You might wonder if these issues really do persist in the larger sizes
of Xoroshiro, like Xoroshiro128+. Yes, they do. The detection
techniques are different from drawing a picture (after all, we can't
plot out the whole period of a 128-bit generator), but once we know
what we're looking for, it isn't too hard to find with some hand-coded
exploration. Given the length of this post, I'll leave that part as
an exercise for the reader! But it *is* a tall order to expect a
general PRNG test suite to find these kinds of issues in a 128-bit
generator with 64-bit output, since we're talking about tracking
repeats of pairs of 64-bit values.

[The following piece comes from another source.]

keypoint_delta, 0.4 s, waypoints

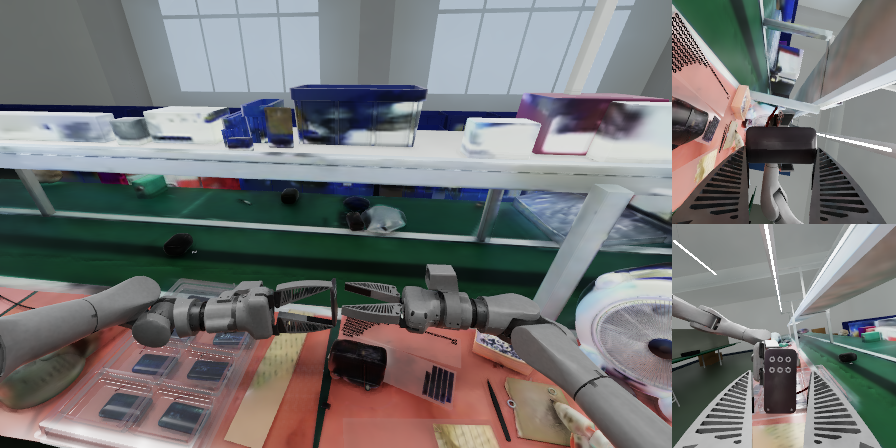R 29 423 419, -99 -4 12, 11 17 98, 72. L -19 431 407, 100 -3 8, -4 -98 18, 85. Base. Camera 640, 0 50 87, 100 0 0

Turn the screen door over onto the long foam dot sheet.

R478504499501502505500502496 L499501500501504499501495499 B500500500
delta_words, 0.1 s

As I outlined in my previous post,
128-bits is well into “too big to fail”
territory, where the amount of data needed to discover the flaw is just
too vast.

#### Xoroshiro with Truncated (Full-State) Multiply

If we swap out Vigna's output function for an old-school truncated multiply, we get much better results.

```
Histogram for xoroshiro16star8:
Occur Count
0 23964
1 24135
2 12303
3 3980
4 951
5 171
6 29
7 3
```

Much better! But not what Vigna did though. Not what you get if you're using Xoroshiro128+.

### Conclusion

Looking at cut-down versions of PRNGs tells you useful things. I also
think they show the value of a certain kind of playfulness and
informality. It's valuable to be able to express yourself in
mathematical formalisms, but writing a program that just *shows you*
what things look like can sometimes give you more insight than a proof,
especially in the world of random number generation where mathematics
alone currently fails to characterize all that is going on.